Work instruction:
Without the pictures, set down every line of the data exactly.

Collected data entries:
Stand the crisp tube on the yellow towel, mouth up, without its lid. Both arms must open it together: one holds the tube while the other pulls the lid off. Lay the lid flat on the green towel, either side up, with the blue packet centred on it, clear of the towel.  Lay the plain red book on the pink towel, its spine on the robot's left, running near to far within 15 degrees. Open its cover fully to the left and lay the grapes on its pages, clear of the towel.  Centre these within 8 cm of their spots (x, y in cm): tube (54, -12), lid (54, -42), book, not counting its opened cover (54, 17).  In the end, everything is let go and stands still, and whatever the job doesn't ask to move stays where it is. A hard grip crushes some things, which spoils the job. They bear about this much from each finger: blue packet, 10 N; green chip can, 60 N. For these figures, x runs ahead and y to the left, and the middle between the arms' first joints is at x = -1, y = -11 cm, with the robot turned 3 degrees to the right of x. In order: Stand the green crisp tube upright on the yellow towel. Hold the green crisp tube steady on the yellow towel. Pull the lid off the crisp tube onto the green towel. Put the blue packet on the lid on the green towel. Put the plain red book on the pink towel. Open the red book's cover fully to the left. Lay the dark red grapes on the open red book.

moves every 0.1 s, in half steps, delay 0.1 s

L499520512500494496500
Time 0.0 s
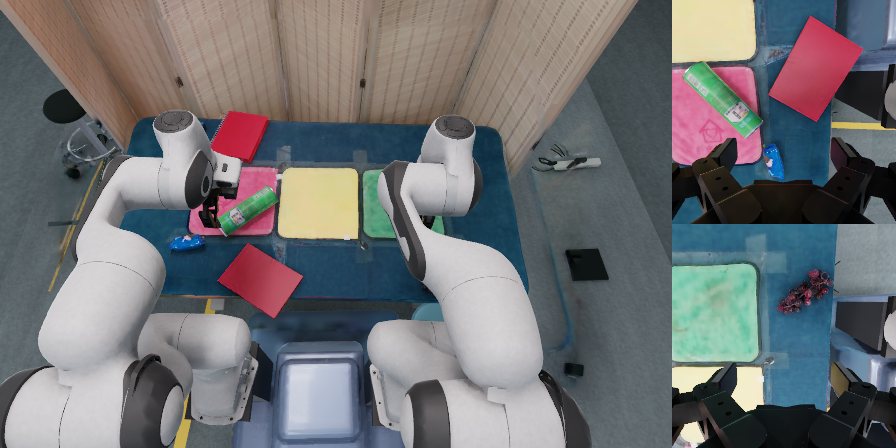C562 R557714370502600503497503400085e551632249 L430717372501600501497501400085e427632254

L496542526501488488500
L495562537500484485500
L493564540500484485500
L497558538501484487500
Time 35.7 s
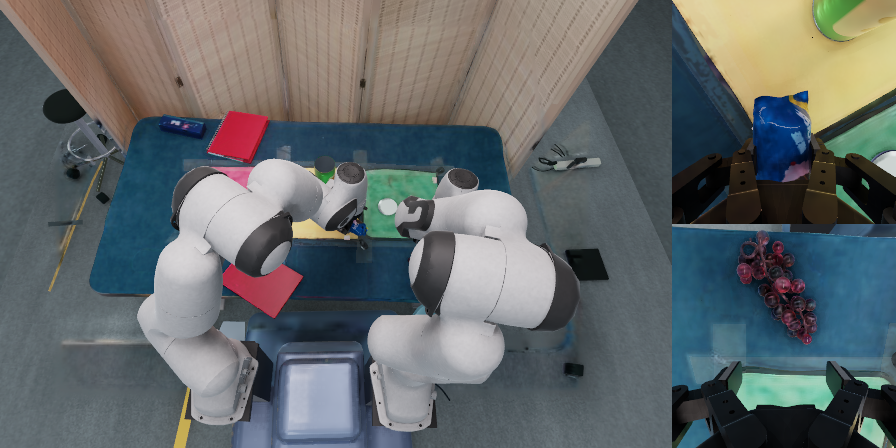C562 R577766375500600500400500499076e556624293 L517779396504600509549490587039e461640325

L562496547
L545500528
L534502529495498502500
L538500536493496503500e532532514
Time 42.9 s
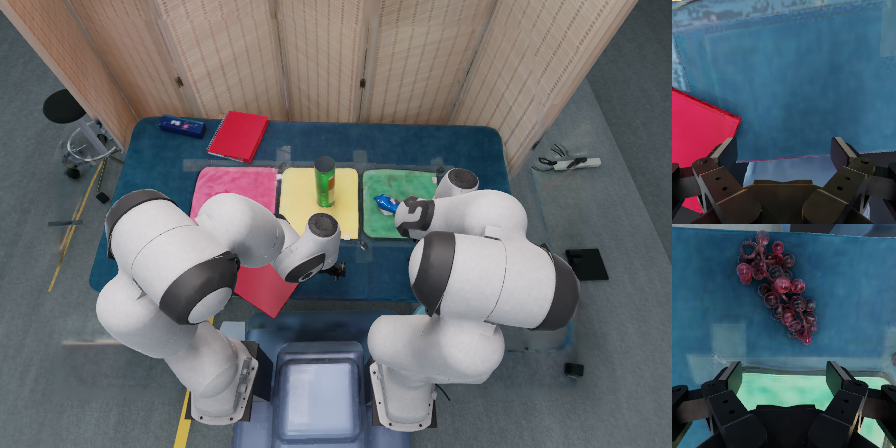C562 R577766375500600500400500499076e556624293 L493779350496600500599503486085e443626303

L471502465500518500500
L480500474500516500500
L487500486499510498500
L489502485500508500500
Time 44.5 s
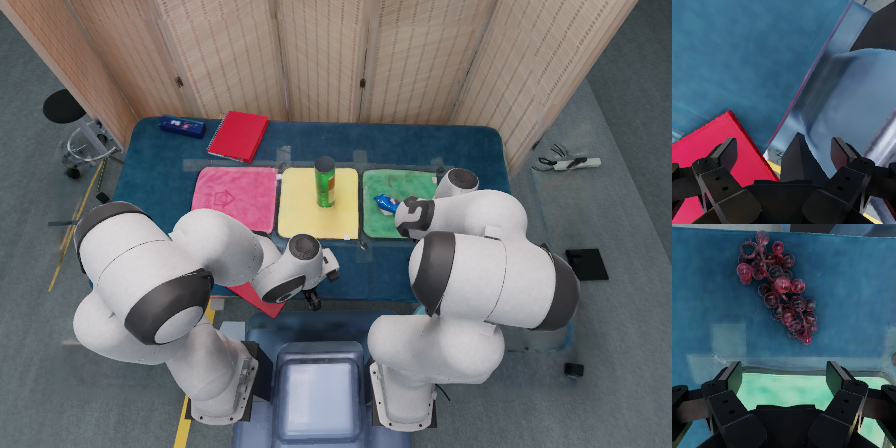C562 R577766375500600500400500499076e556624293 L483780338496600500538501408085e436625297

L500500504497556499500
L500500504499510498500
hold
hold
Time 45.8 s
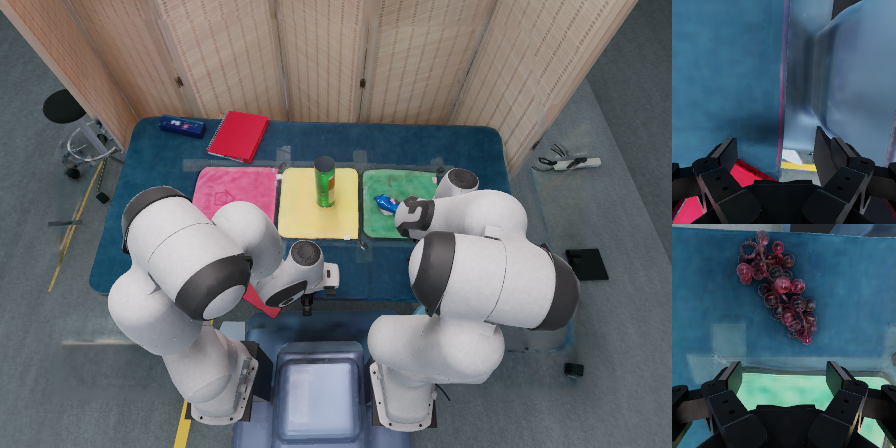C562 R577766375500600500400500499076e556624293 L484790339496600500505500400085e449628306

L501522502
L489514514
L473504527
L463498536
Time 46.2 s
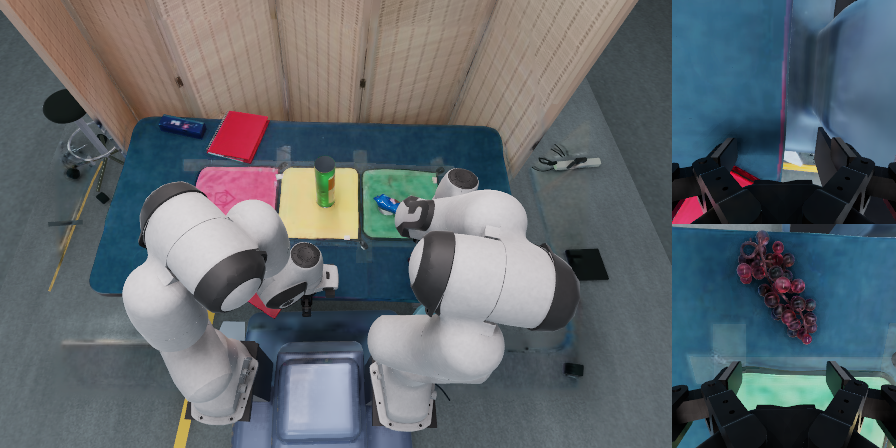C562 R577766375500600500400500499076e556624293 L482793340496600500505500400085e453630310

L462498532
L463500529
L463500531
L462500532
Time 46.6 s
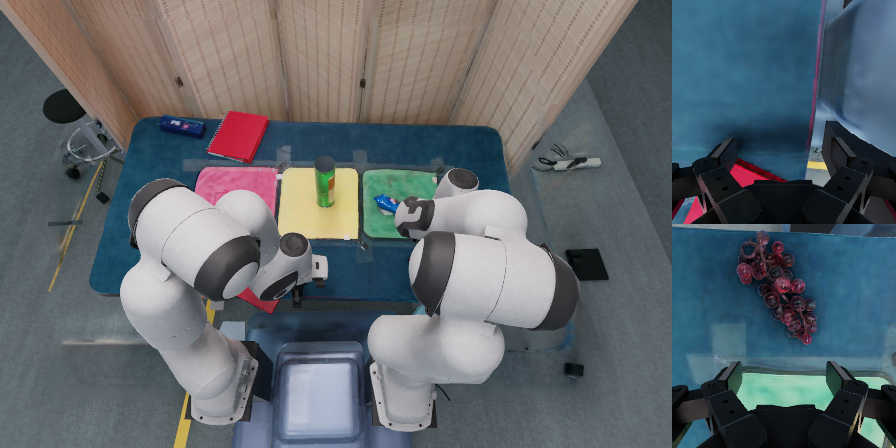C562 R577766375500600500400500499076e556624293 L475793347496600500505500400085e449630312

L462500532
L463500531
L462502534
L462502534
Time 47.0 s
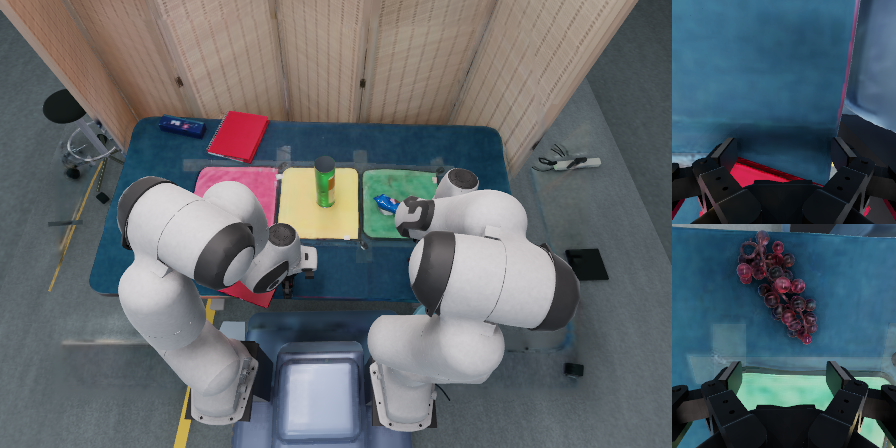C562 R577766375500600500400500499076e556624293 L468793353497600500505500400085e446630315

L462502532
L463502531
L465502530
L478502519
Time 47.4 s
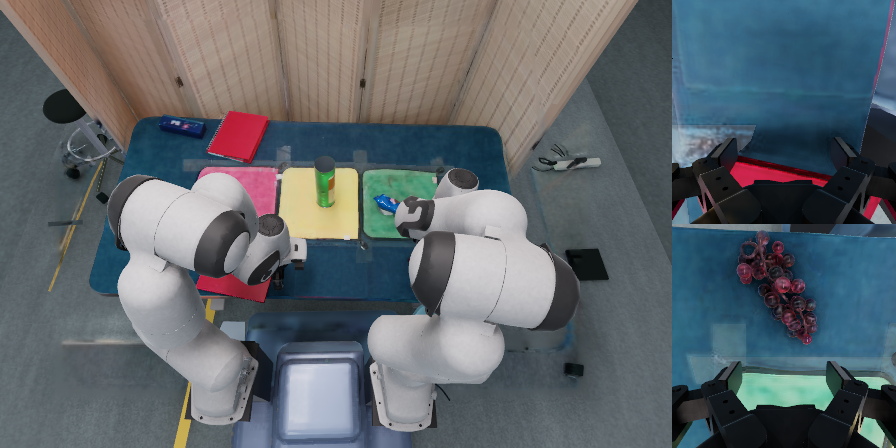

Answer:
Stand the crisp tube on the yellow towel, mouth up, without its lid. Both arms must open it together: one holds the tube while the other pulls the lid off. Lay the lid flat on the green towel, either side up, with the blue packet centred on it, clear of the towel.  Lay the plain red book on the pink towel, its spine on the robot's left, running near to far within 15 degrees. Open its cover fully to the left and lay the grapes on its pages, clear of the towel.  Centre these within 8 cm of their spots (x, y in cm): tube (54, -12), lid (54, -42), book, not counting its opened cover (54, 17).  In the end, everything is let go and stands still, and whatever the job doesn't ask to move stays where it is. A hard grip crushes some things, which spoils the job. They bear about this much from each finger: blue packet, 10 N; green chip can, 60 N. For these figures, x runs ahead and y to the left, and the middle between the arms' first joints is at x = -1, y = -11 cm, with the robot turned 3 degrees to the right of x. In order: Stand the green crisp tube upright on the yellow towel. Hold the green crisp tube steady on the yellow towel. Pull the lid off the crisp tube onto the green towel. Put the blue packet on the lid on the green towel. Put the plain red book on the pink towel. Open the red book's cover fully to the left. Lay the dark red grapes on the open red book.

moves every 0.1 s, in half steps, delay 0.1 s

L499520512500494496500
Time 0.0 s
C562 R557714370502600503497503400085e551632249 L430717372501600501497501400085e427632254

L496542526501488488500
L495562537500484485500
L493564540500484485500
L497558538501484487500
Time 35.7 s
C562 R577766375500600500400500499076e556624293 L517779396504600509549490587039e461640325

L562496547
L545500528
L534502529495498502500
L538500536493496503500e532532514
Time 42.9 s
C562 R577766375500600500400500499076e556624293 L493779350496600500599503486085e443626303

L471502465500518500500
L480500474500516500500
L487500486499510498500
L489502485500508500500
Time 44.5 s
C562 R577766375500600500400500499076e556624293 L483780338496600500538501408085e436625297

L500500504497556499500
L500500504499510498500
hold
hold
Time 45.8 s
C562 R577766375500600500400500499076e556624293 L484790339496600500505500400085e449628306

L501522502
L489514514
L473504527
L463498536
Time 46.2 s
C562 R577766375500600500400500499076e556624293 L482793340496600500505500400085e453630310

L462498532
L463500529
L463500531
L462500532
Time 46.6 s
C562 R577766375500600500400500499076e556624293 L475793347496600500505500400085e449630312

L462500532
L463500531
L462502534
L462502534
Time 47.0 s
C562 R577766375500600500400500499076e556624293 L468793353497600500505500400085e446630315

L462502532
L463502531
L465502530
L478502519
Time 47.4 s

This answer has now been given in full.